27 April 2020
I got my head down on an initial phase of Bradnor this week.
Bradnor is a small project to build out a new back-end for an existing IOT platform. I’m replacing the storage and administration end of affairs: the data gathering and transit layer isn’t changing. The week saw me investigating existing code, evaluating options for replacing parts of it, and deploying the code to newly provisioned infrastructure.
My goal for the end of the week was to get data piped from devices into a database. Once that data was safely piped and stored somewhere, we could then build upon it next week with various visualisation tools and management APIs. But first, we just had to put it somewhere.
I framed the work to the client as “research and development”. Not, perhaps, in the traditional sense of an R&D project - here, the task was known, and the problem-space well defined. But I was still going to have to research options for this greenfield project, sometimes by writing software or testing third-party services, and then present that work back so a path could be chosen. Researching what could be done, and only then developing the thing that needed doing.
That meant the first chunk of work was reading documentation, tinkering with small tests, and a lot of synthesis and writing to present back to the client.
Finally, I provisioned some suitable hosting. It’d be possible to move everything to a large chain of small cloud-based services - queues, on-demand functions, datastores - but we chose, for now, to use a simple PAAS for the application code, and a managed database instance for our storage.
The data is perhaps the most valuable part of the product, so I felt it was worth not pretending we have time to be our own DBAs, and instead invest in someone else scaling it, managing it, and maintaining backups. A traditional application structure, but one that would do the job for now (especially with sensible background of tasks, thanks to Que).
There’s always a trade-off between expending effort on application code versus application infrastructure: do you spend time arranging an array of services, but ultimately writing less code, or do you invest in code and extract to services later?

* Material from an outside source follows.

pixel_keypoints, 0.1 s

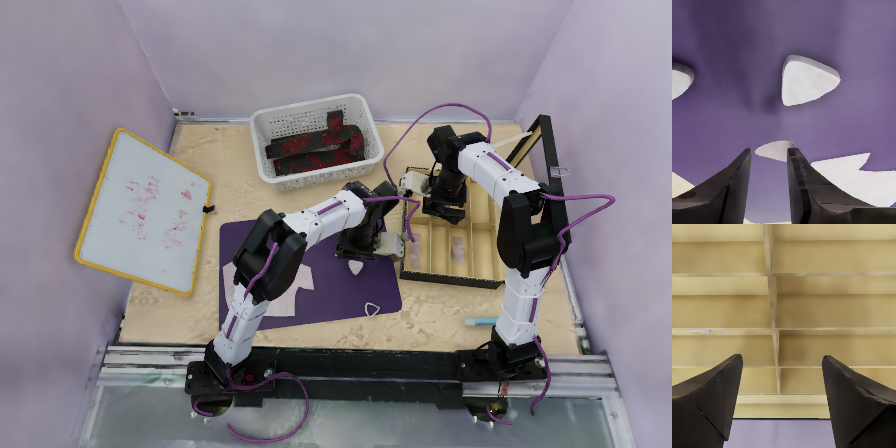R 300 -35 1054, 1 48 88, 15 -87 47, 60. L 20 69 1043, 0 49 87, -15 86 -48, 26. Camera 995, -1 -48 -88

I tend to prefer starting with monolithic code, and then extracting to services later. That seemed especially apt here, given the code was already a greenfield rewrite, and as such, I was still wrapping my head around the needs of the domain and the other platforms it was built out of. By keeping the infrastructure relatively simple - and knowable - I hoped the next most obvious changes to make to it would emerge in time.

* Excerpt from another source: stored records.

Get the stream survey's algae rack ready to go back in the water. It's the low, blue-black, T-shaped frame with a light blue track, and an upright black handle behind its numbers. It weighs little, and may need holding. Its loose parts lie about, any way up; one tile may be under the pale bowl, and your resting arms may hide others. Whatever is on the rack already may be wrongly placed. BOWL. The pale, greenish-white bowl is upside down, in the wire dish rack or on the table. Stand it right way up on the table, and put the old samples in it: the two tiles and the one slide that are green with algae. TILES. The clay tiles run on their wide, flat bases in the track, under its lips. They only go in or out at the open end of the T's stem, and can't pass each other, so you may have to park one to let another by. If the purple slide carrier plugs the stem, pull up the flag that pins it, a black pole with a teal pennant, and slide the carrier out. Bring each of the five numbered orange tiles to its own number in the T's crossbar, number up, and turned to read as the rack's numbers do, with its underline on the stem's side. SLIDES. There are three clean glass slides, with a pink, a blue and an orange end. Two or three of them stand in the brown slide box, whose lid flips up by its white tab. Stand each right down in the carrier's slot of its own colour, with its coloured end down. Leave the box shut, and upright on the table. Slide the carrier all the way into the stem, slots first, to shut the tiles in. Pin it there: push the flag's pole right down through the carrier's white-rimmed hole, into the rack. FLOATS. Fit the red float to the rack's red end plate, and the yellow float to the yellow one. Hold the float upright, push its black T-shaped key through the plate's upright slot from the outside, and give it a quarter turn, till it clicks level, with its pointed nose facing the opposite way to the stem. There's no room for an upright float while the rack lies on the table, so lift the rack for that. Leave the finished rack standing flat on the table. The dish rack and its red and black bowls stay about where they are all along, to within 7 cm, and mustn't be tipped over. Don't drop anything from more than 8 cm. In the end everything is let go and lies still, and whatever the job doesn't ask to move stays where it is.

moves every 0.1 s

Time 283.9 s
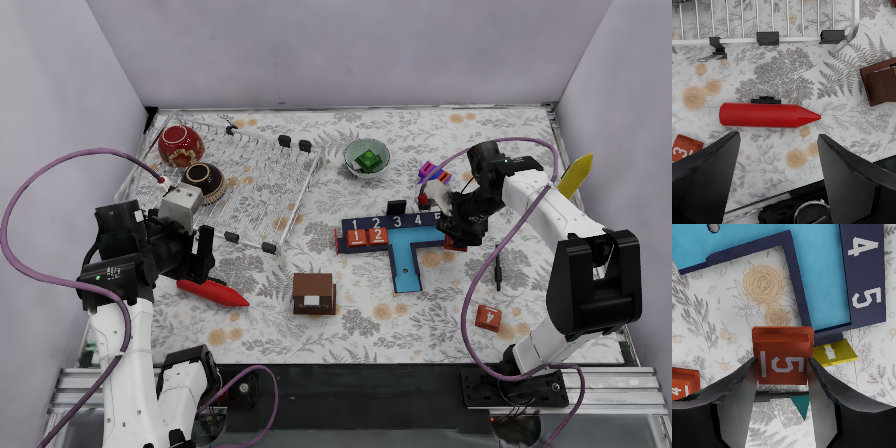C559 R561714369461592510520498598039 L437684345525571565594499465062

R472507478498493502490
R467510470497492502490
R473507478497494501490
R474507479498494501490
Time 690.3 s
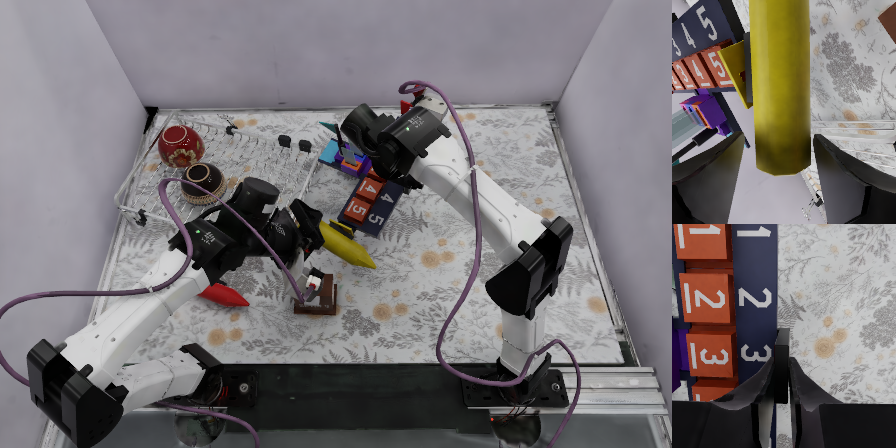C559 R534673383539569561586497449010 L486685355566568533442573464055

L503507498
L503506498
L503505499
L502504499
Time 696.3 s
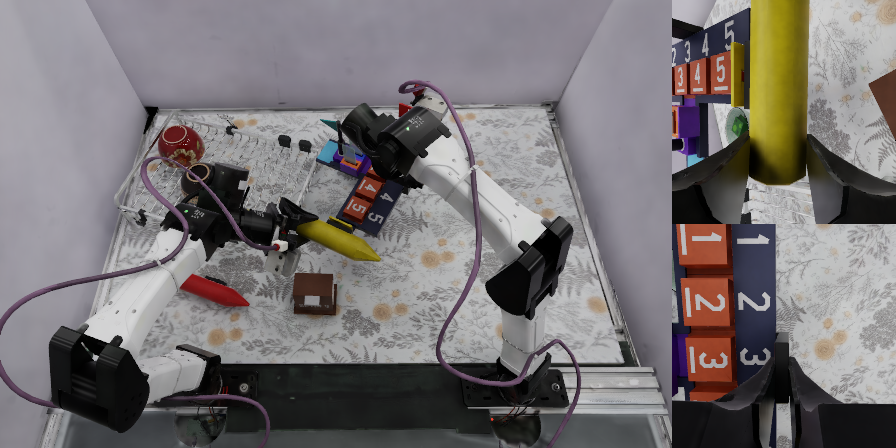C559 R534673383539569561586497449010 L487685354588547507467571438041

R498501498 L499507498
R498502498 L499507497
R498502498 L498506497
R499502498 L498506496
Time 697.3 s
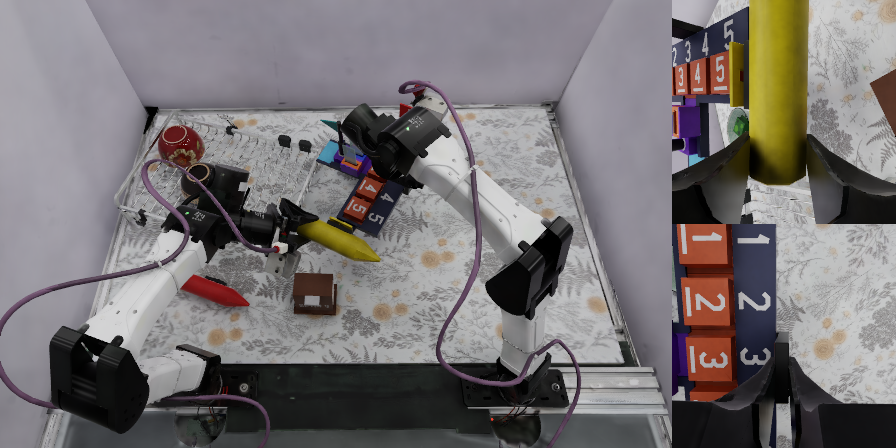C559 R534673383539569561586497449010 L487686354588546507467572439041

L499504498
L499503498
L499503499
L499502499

So I focused on getting data from devices, through the pipeline, and into storage - and getting this deployed by the end of the week. With this solid base was in place, I could spend week 382 focusing on fleet management, data-visualisation, and external API acccess - as well as contemplating a roadmap for future upgrades, and perhaps taking better advantage of cloud services.
By the end of the week, we had code running, data flowing into it before being processed and stored, a deployment pipeline set up, and a hefty amount of documentation of both the problem space being explored, and the work that I had produced. A good week’s work, and a good foundation for week 382.